07-09, 16:05–16:35 (US/Pacific), Room 317
Computational needs in high energy physics applications are increasingly met by utilizing GPUs as hardware accelerators, but achieving the highest throughput requires directly reading data into GPU memory. This has yet to be achieved for HEP’s standard domain specific “ROOT” file formats. Using KvikIO’s python bindings to CuFile and NvComp, KvikUproot is a prototype package to support the reading of ROOT file formats by the GPU. On GPUDirect storage (GDS) enabled systems, data bypasses the CPU and is loaded directly from storage to the GPU. We will discuss the methodology we developed to read ROOT files into GPUs via RDMA.
High energy physics (HEP) analyses are in need of larger and larger datasets to push the limits of experimental sensitivity to theoretical calculations. To meet these needs, upgrades to detectors and detector infrastructure are increasing data rates and GPUs are a natural choice for handling the increased data volume.
For analysts at the Large Hadron Collider (LHC), it has become necessary to find more efficient ways of processing data. Awkward Array already has rich functionality for its CUDA backend, which allows users to leverage the high throughput of GPUs without any knowledge of CUDA programming. However, current Python tools for reading and deserializing the particle physics domain specific ROOT file formats to GPU memory first read data from storage to the CPU and then finally copy it to the GPU. This unnecessarily introduces the CPU as a potential bottleneck in an analysis workflow.
KvikUproot is a prototype module for the Uproot library which uses Python bindings to cuFile and nvCOMP provided by the KvikIO library for reading and decompressing the ROOT "TTree" and newer "RNTuple" file formats. CuFile on GPU direct storage (GDS) enabled systems transfers data from storage directly to the GPU. NvCOMP provides a backend for decompressing raw data on the GPU. CuPy, which is nearly a drop-in replacement for Numpy, provides an interface in Python to buffers stored on the GPU. ROOT data is then deserialized into Awkward Arrays with its CUDA backend.

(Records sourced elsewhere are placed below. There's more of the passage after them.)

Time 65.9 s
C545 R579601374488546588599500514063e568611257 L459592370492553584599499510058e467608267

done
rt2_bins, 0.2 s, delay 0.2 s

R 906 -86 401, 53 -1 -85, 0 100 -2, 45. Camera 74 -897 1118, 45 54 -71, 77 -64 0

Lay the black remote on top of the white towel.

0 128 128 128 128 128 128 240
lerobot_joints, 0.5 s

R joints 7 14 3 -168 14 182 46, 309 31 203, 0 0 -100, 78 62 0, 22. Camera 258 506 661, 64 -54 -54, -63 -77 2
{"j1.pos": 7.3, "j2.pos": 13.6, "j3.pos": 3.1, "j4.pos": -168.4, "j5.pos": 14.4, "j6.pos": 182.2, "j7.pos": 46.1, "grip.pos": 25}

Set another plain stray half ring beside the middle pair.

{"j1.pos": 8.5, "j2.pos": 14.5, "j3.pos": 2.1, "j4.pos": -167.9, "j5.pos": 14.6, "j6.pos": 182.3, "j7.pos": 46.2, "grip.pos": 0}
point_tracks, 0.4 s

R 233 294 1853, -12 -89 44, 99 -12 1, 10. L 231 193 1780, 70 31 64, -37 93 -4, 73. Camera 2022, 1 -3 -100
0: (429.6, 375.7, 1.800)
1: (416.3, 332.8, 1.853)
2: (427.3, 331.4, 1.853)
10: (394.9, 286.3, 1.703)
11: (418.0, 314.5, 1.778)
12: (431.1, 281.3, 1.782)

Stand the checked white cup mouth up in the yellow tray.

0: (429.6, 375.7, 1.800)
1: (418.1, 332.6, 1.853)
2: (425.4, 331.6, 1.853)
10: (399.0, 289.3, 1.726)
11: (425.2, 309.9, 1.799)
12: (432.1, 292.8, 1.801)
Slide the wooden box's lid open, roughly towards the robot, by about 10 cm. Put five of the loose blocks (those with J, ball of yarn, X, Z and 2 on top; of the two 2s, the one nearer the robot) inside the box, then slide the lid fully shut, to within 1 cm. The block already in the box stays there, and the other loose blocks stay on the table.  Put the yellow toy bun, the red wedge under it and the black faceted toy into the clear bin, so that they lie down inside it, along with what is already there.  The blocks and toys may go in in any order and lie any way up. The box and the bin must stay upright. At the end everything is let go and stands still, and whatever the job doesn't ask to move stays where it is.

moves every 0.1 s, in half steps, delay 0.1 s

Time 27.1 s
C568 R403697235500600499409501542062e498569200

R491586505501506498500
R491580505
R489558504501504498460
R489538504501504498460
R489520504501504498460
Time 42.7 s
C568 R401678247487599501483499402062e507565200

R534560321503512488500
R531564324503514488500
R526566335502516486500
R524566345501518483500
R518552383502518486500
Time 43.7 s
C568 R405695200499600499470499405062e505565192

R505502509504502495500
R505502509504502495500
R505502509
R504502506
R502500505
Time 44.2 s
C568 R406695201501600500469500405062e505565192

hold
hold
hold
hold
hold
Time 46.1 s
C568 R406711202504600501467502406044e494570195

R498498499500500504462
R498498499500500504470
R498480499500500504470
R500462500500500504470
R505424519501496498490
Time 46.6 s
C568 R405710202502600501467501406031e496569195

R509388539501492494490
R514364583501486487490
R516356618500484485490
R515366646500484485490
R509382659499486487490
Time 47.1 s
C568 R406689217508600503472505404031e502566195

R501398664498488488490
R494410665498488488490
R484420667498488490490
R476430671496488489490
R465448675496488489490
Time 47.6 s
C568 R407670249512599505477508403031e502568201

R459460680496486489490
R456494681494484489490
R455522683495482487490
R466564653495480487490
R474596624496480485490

Implementation of cuFile and nvCOMP required a restructuring of Uproot’s current workflow to maximize performance. Currently, chunks of data are sequentially read, decompressed, and deserialized before being concatenated in Uproot. KvikUproot asynchronously reads many chunks of data at a time with cuFile, once read decompresses these chunks in parallel through nvCOMP, and then streams buffer deserialization operations with CuPy. Already, KvikUproot can decrease read times by 20% for TTree and 30% for RNTuple file formats without GDS support.
There are present challenges to adoption of tools such as KvikUproot. Enabling GDS involves multiple hardware and software components with limited support for 3rd party solutions. This requires research and development of our computing infrastructure to fulfill the requirements for activating these high performance features. Additionally, cuFile, nvCOMP, and CuPy are specific to NVIDIA GPUs. Tools similar to KvikUproot for other GPU types must be developed separately to accommodate the diversity of computing resources available.
Despite these challenges, KvikUproot reduces read times of ROOT data without GDS support when compared to Uproot. The continued development of KvikUproot furthers the mission of creating a suite of python tools for HEP physicists to complete analyses completely on the GPU without the CPU bottleneck. There is still development in supporting additional data types, creating a more user-friendly API, and optimizing analysis workflow integration.
I am a physics PhD student at University of Illinois Chicago (UIC) and part of the CMS group there. My areas of research are developing intuitive python tools for accelerating high energy physics analyses and performing measuring entanglement of top quark systems at the LHC.